I held my breath waiting for the DiCaprio/Danes film version of my favorite play, and I adored it. (Hmm, do I hear the sounds of disgruntled Shakespearean snobs reaching for their mouses to delete this column? As they click off are the also wondering if mouse should be "mice" in this sentence?) Good. Now that they are all gone, let me let you in on one of the gems of Off-Broadway, a wonderful little play called The Bomb-itty of Errors. When I first heard about it, I looked up the Bomb-itty web site which included pictures and bios of the four young men in the cast. I surfed the site thinking, "Oh look, some pretty little white boys." What I didn't know then was damn, these pretty little white boys are amazing!
Based on Shakespeare's The Comedy of Errors, Bomb-itty could be retitled, "Knaves in the Hood." The entire show is done by the four young men playing all the parts and rapping and singing all the dialogue. The basic story involves two sets of twins born to parents who have had a "hard knock life." For some absurd reason, two of the twins are big and two of them are scrawny, and to further complicate the matter, they share only two names among the four of them. The small ones are named Dromio and the big ones are named Antipholus. Now, stay with me here...after the demise of their parents, the boys are separated, one small Dromio and one big Antipholus in a set, and they are raised in separate towns unaware of their other brothers's existence. Eventually they come together in a rush of mistaken identities and of course, mayhem ensues.

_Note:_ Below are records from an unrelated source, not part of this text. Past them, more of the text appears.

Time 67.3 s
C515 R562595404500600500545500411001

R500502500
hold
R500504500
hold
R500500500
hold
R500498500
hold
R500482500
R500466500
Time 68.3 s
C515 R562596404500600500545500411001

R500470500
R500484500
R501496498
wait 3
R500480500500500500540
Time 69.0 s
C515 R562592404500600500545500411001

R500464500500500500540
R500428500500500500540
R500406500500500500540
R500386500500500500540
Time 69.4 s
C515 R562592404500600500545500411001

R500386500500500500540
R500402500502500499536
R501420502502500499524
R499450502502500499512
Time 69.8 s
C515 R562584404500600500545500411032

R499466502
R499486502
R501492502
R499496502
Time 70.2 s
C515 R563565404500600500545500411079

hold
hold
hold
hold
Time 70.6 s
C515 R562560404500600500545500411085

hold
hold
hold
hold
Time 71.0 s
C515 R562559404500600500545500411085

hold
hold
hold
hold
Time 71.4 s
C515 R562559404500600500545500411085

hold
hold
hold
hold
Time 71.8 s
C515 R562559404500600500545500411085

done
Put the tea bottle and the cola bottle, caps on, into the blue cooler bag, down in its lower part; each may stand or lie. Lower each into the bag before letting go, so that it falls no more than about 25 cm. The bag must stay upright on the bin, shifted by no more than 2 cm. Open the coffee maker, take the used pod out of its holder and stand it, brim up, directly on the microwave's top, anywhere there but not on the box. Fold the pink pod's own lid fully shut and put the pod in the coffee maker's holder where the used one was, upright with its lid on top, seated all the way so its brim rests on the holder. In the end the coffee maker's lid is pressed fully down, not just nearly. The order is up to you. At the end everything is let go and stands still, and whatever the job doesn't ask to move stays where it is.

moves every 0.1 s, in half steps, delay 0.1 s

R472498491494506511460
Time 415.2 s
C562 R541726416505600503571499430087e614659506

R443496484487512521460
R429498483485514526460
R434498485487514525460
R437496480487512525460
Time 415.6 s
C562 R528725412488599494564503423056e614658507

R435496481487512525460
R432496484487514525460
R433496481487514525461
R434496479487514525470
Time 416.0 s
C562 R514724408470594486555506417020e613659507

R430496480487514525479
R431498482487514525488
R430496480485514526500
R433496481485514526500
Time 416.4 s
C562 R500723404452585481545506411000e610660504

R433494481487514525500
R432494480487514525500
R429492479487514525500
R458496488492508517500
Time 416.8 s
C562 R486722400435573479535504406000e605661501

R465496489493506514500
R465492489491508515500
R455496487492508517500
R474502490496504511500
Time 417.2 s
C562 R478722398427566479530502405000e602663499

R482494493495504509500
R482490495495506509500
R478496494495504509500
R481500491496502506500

Now, keep in mind the rap format. It colors everything in a delightful way immediately. As soon as the doors open, those waiting in their seats are entertained by the (self described) "mad-catchy" original music being mixed in the upper, stage right booth by DJ "J.A.Q.," (Jeffrey Qaiyum). If you thought the twin thing was confusing, in addition to character names each of these guys has a rap name in addition to the ones on their birth certificates. Trying to figure out who is playing who from the playbill is an adventure almost as thrilling as the play itself. Sitting in the audience I looked around and realized that everyone from the grandmother on my right reading her playbill to the small pre-teen boys down front were unconsciously moving to the beats filling the room. The play started in total darkness where we heard just the sounds of the guys' voices, appropriately focusing our ears on the amazing jumble of words who's carefully constructed rhymes would make Gilbert and Sullivan stammer. One of the glories of this play is how the authors (yes, these boys wrote it too!) manage to interweave Shakespearean words like "rapscallion" and "pate" in with a whole bunch of street terms, for example coming up with a whole slew of "Thy Momma" jokes, as in, "Thy Momma is so fat..."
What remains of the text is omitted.